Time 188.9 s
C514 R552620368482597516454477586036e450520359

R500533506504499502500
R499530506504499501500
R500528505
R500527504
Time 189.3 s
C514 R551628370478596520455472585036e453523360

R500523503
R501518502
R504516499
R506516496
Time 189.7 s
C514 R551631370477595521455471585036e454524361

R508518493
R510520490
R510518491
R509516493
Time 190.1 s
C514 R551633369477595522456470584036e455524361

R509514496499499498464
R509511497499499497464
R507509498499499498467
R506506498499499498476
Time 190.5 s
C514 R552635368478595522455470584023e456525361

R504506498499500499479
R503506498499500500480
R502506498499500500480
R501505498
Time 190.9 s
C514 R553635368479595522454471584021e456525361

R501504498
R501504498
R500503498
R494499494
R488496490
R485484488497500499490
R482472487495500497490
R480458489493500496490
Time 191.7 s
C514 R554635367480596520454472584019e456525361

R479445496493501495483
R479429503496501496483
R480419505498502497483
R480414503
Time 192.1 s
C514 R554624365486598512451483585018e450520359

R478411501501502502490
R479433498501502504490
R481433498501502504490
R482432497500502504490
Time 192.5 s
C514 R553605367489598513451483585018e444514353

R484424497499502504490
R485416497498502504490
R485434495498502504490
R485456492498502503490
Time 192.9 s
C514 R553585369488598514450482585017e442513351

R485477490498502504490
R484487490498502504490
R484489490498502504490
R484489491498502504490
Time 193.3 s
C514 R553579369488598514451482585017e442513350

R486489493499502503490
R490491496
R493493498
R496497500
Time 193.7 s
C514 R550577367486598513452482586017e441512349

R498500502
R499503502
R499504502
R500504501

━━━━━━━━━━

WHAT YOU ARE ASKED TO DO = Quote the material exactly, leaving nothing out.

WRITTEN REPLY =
Time 188.9 s
C514 R552620368482597516454477586036e450520359

R500533506504499502500
R499530506504499501500
R500528505
R500527504
Time 189.3 s
C514 R551628370478596520455472585036e453523360

R500523503
R501518502
R504516499
R506516496
Time 189.7 s
C514 R551631370477595521455471585036e454524361

R508518493
R510520490
R510518491
R509516493
Time 190.1 s
C514 R551633369477595522456470584036e455524361

R509514496499499498464
R509511497499499497464
R507509498499499498467
R506506498499499498476
Time 190.5 s
C514 R552635368478595522455470584023e456525361

R504506498499500499479
R503506498499500500480
R502506498499500500480
R501505498
Time 190.9 s
C514 R553635368479595522454471584021e456525361

R501504498
R501504498
R500503498
R494499494
R488496490
R485484488497500499490
R482472487495500497490
R480458489493500496490
Time 191.7 s
C514 R554635367480596520454472584019e456525361

R479445496493501495483
R479429503496501496483
R480419505498502497483
R480414503
Time 192.1 s
C514 R554624365486598512451483585018e450520359

R478411501501502502490
R479433498501502504490
R481433498501502504490
R482432497500502504490
Time 192.5 s
C514 R553605367489598513451483585018e444514353

R484424497499502504490
R485416497498502504490
R485434495498502504490
R485456492498502503490
Time 192.9 s
C514 R553585369488598514450482585017e442513351

R485477490498502504490
R484487490498502504490
R484489490498502504490
R484489491498502504490
Time 193.3 s
C514 R553579369488598514451482585017e442513350

R486489493499502503490
R490491496
R493493498
R496497500
Time 193.7 s
C514 R550577367486598513452482586017e441512349

R498500502
R499503502
R499504502
R500504501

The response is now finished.